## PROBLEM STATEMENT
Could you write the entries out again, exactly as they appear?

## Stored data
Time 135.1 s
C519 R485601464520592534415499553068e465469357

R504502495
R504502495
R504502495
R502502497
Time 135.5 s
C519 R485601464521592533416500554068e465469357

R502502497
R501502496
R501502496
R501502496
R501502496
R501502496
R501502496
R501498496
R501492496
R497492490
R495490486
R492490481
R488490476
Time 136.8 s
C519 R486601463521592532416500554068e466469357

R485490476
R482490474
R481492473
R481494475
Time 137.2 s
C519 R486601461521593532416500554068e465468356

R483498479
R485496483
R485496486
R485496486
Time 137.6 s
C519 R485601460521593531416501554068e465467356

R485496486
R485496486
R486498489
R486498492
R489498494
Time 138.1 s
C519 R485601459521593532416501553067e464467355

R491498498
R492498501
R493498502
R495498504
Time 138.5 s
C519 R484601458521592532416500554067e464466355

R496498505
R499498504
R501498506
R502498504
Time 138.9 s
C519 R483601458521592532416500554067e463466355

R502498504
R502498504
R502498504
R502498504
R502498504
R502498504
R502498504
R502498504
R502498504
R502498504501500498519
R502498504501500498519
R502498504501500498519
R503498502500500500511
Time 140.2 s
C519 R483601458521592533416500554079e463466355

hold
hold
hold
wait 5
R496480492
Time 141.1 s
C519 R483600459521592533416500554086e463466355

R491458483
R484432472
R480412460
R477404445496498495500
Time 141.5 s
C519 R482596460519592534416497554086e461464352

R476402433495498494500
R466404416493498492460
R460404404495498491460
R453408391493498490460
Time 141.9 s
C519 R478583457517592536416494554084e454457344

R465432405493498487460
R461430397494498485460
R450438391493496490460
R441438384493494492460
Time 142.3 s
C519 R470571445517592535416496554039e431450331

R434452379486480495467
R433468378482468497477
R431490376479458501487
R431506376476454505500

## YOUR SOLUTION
Time 135.1 s
C519 R485601464520592534415499553068e465469357

R504502495
R504502495
R504502495
R502502497
Time 135.5 s
C519 R485601464521592533416500554068e465469357

R502502497
R501502496
R501502496
R501502496
R501502496
R501502496
R501502496
R501498496
R501492496
R497492490
R495490486
R492490481
R488490476
Time 136.8 s
C519 R486601463521592532416500554068e466469357

R485490476
R482490474
R481492473
R481494475
Time 137.2 s
C519 R486601461521593532416500554068e465468356

R483498479
R485496483
R485496486
R485496486
Time 137.6 s
C519 R485601460521593531416501554068e465467356

R485496486
R485496486
R486498489
R486498492
R489498494
Time 138.1 s
C519 R485601459521593532416501553067e464467355

R491498498
R492498501
R493498502
R495498504
Time 138.5 s
C519 R484601458521592532416500554067e464466355

R496498505
R499498504
R501498506
R502498504
Time 138.9 s
C519 R483601458521592532416500554067e463466355

R502498504
R502498504
R502498504
R502498504
R502498504
R502498504
R502498504
R502498504
R502498504
R502498504501500498519
R502498504501500498519
R502498504501500498519
R503498502500500500511
Time 140.2 s
C519 R483601458521592533416500554079e463466355

hold
hold
hold
wait 5
R496480492
Time 141.1 s
C519 R483600459521592533416500554086e463466355

R491458483
R484432472
R480412460
R477404445496498495500
Time 141.5 s
C519 R482596460519592534416497554086e461464352

R476402433495498494500
R466404416493498492460
R460404404495498491460
R453408391493498490460
Time 141.9 s
C519 R478583457517592536416494554084e454457344

R465432405493498487460
R461430397494498485460
R450438391493496490460
R441438384493494492460
Time 142.3 s
C519 R470571445517592535416496554039e431450331

R434452379486480495467
R433468378482468497477
R431490376479458501487
R431506376476454505500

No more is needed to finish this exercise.